For a lesson on polymers, she uses pasta.
“Polymers do different things based [on] their linkages,” she said. “So when I was teaching a biomaterial activity to the students last week, I was using pasta to demonstrate polymer behavior in nature. Polymer strands that are not cross-linked are able to slide all over each other, which makes the material property a liquid. But when you leave pasta in the colander for a while and don't touch it and don't put water over it, it becomes hard because the polymers become cross-linked.
“I tried to display this with the pasta for them to conceptually understand the molecular behavior in an easy way. I was using the sense of touch as I was teaching the science behind it.”
This academic year, Danielsson has been sharing her EPIC program with seventh and eighth graders at The Georgetown School in Hanover County.
“The students really enjoy ‘VCU Day,’” Brian Ford, the school’s principal, said of Danielsson’s monthly visits. “They get to create things with their hands and learn about engineering in the process. The teachers have really enjoyed it, too. It’s really a good feeling to see the students excited about learning.

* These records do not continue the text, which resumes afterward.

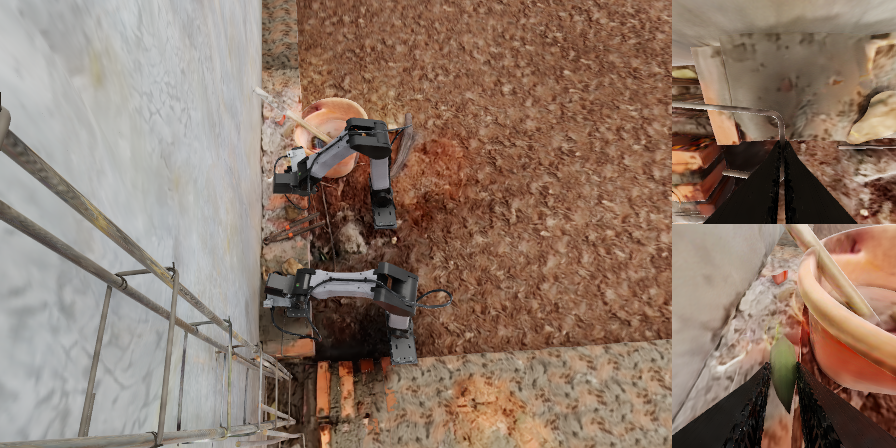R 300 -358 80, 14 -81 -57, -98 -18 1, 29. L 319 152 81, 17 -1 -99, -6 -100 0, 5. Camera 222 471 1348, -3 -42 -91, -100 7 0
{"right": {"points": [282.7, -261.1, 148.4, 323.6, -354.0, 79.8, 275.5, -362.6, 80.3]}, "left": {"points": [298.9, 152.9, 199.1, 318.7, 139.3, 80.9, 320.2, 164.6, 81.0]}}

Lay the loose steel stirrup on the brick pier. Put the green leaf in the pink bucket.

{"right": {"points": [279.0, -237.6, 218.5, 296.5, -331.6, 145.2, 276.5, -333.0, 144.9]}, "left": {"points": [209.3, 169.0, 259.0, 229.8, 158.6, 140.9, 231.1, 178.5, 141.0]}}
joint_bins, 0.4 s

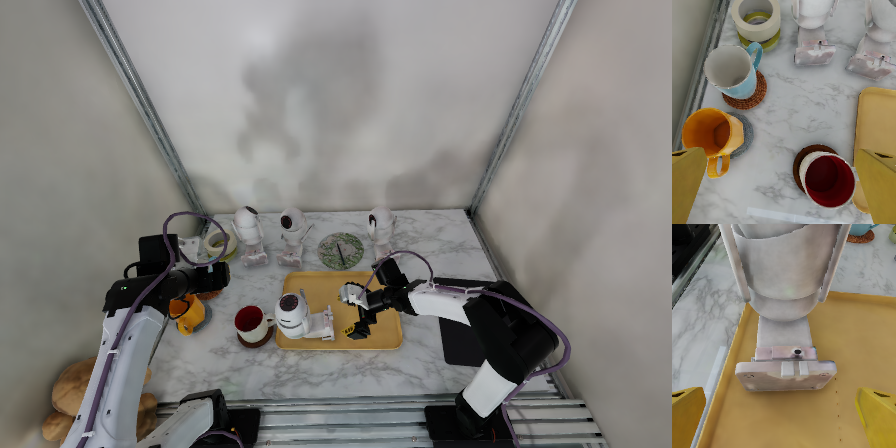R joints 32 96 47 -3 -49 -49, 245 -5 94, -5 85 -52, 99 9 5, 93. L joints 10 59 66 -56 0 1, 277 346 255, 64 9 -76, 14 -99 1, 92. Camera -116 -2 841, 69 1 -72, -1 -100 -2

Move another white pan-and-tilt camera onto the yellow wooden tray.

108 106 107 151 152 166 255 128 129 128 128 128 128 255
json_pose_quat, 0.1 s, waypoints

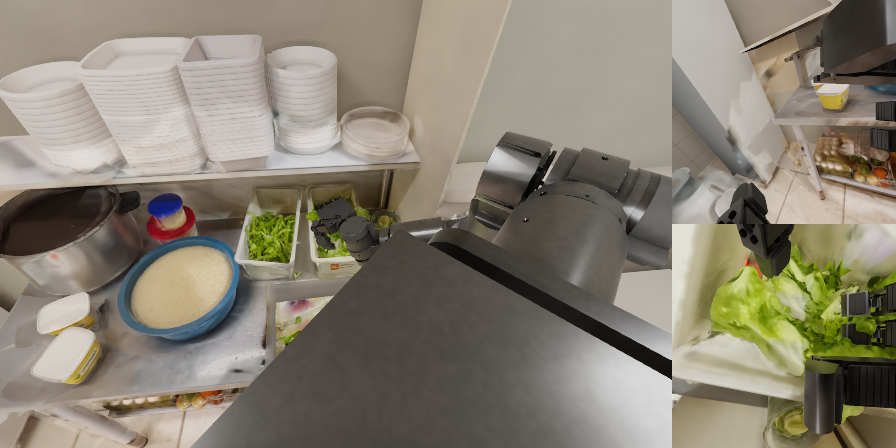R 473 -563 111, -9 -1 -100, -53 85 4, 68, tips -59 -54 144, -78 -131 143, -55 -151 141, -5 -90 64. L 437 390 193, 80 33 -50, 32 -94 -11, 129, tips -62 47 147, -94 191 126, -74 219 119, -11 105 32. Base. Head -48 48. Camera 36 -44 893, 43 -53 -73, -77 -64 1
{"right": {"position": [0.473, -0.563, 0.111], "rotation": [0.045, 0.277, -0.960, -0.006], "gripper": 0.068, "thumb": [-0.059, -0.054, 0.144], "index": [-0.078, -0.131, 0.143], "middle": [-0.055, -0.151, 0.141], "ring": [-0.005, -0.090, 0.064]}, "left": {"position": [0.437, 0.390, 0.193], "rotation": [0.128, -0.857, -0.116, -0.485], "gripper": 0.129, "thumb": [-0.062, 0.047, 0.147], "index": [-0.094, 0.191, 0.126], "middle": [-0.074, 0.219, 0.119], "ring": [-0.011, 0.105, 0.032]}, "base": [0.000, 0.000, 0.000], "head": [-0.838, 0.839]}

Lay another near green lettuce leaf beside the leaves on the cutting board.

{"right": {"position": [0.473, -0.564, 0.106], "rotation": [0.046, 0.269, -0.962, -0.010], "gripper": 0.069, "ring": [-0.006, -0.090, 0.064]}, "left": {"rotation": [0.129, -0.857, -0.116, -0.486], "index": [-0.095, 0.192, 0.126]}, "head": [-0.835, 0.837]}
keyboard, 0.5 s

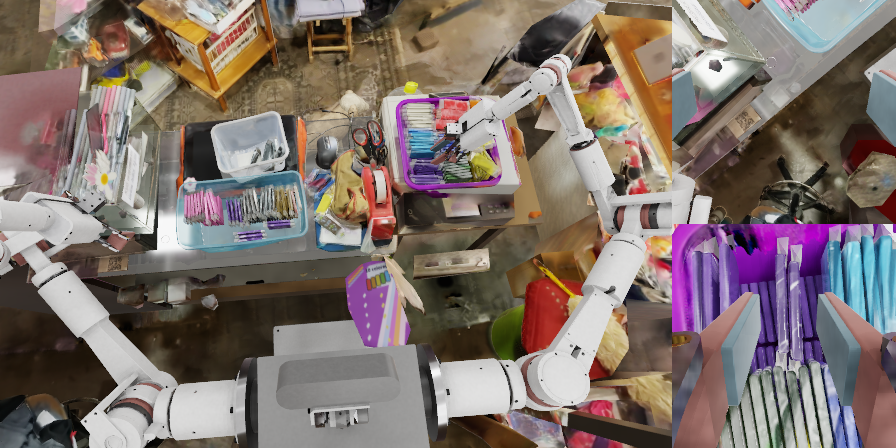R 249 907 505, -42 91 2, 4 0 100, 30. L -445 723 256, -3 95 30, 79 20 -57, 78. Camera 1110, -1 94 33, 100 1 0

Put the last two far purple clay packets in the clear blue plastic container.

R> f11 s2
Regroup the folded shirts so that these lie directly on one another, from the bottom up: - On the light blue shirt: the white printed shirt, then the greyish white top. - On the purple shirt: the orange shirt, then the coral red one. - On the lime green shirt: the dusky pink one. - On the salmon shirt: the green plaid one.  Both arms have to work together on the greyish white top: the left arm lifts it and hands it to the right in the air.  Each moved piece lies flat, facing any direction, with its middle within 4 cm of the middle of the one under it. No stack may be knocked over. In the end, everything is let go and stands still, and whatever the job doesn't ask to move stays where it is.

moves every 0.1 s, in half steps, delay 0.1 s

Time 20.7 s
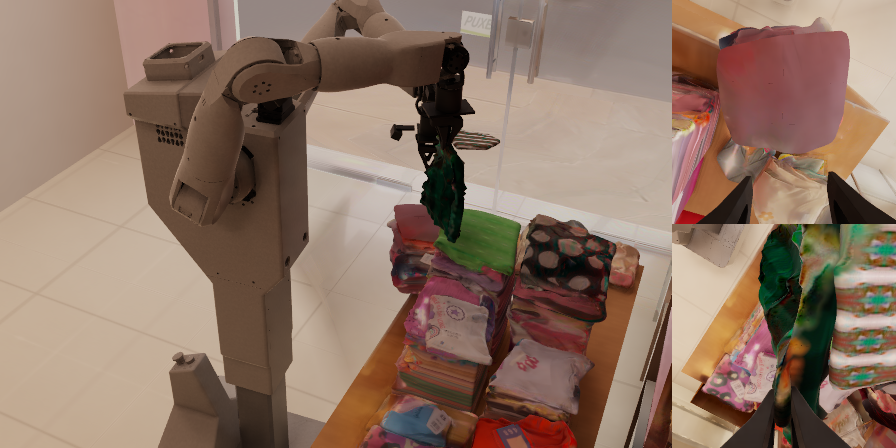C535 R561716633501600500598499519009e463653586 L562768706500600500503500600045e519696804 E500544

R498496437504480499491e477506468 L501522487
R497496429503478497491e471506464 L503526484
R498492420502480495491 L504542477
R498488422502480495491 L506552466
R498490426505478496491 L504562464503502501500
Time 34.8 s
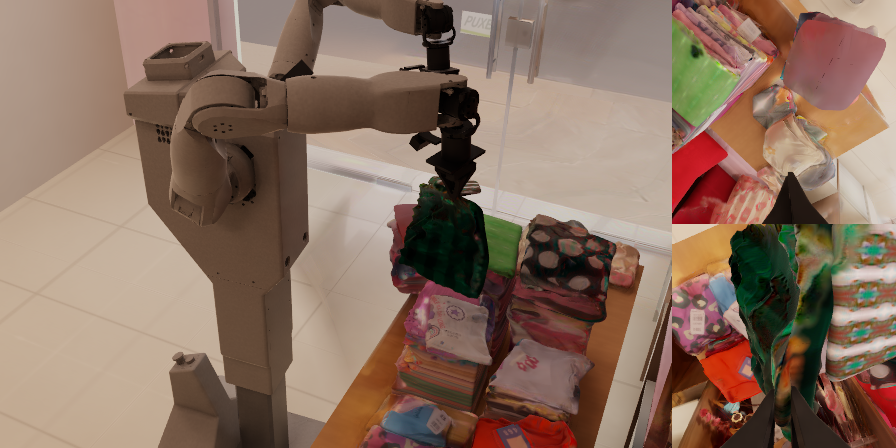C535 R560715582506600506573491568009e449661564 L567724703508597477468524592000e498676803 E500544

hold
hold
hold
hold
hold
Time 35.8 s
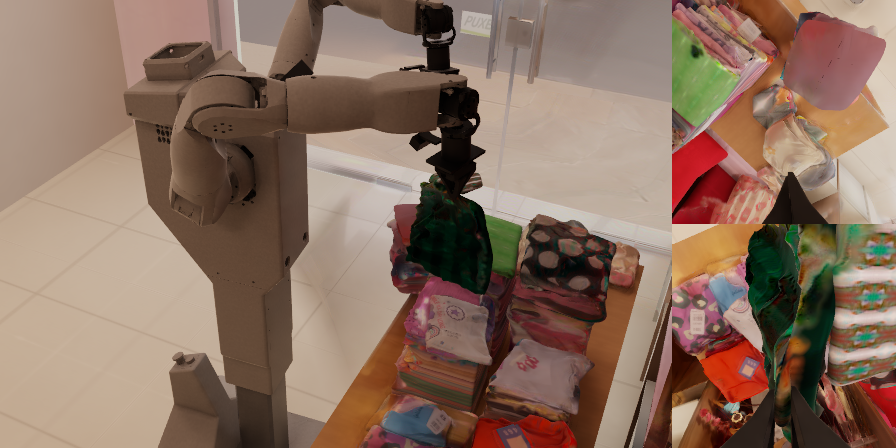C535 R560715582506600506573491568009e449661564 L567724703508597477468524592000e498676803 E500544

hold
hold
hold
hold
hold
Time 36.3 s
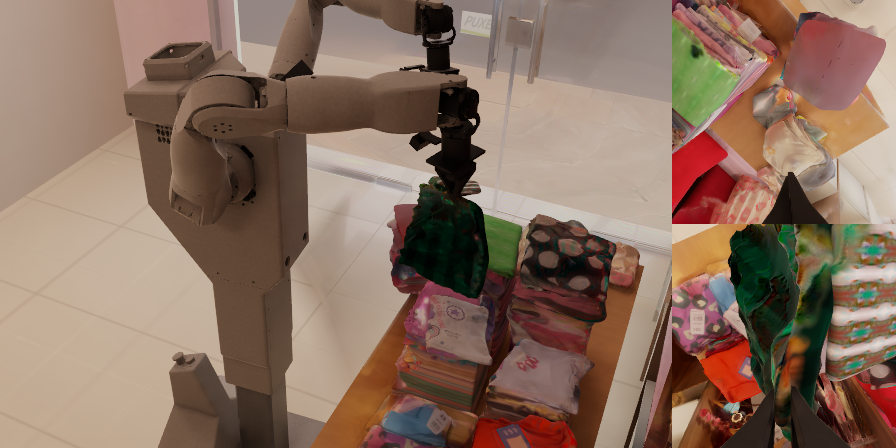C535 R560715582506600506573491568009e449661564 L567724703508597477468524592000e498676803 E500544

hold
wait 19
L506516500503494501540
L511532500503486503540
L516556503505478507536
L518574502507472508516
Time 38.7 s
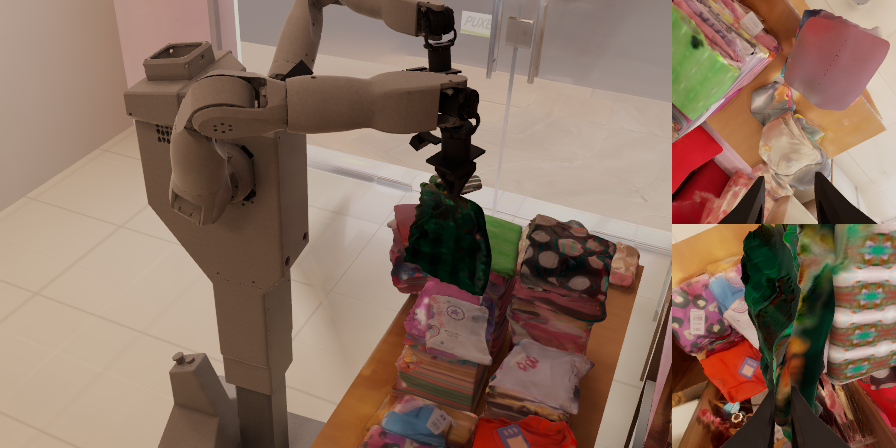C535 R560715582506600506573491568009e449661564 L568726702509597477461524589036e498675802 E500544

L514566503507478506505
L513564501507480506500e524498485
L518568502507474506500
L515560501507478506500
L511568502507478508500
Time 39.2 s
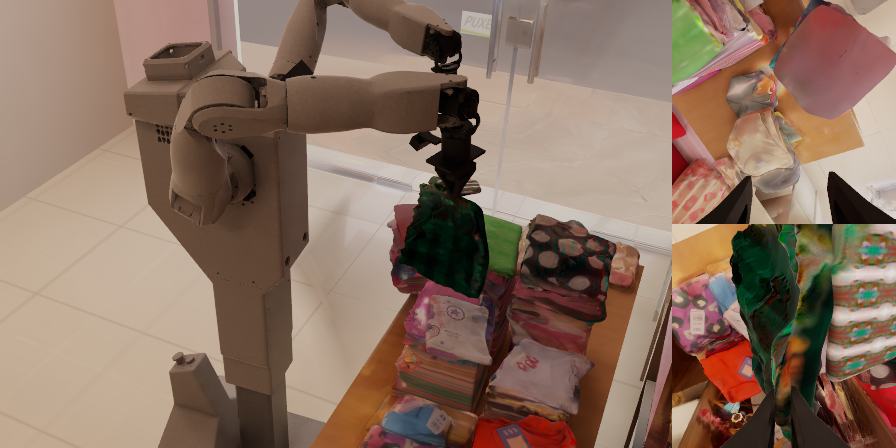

“One of Brooke’s goals for bringing this program to a middle school is to help promote engineering as a possible career path for the students, because she said that it wasn’t something she envisioned for herself early on.”
When interviewing at Ph.D. programs last year, Danielsson was dismayed to find a lack of students with documented learning disabilities in engineering schools. She cited an NSF report that found that only 2% of individuals with cognitive learning disabilities are enrolled in engineering Ph.D. programs.
“With 34% of school-aged children in the U.S. affected [by] a learning disability, it is important for the STEM community to stop associating learning disabilities with intelligence and see [these children] as the holders of providing different perspectives and creative solutions to solving problems in the field,” Danielsson said.
“STEM is growing at an exponential rate and we need to change the accessibility to the field, while not devaluing its intricacy. With EPIC, I hope to remove the ‘one-size-fits-all’ approach to learning and update the educational practices of STEM, starting on a small scale, while celebrating the diversity of learning.”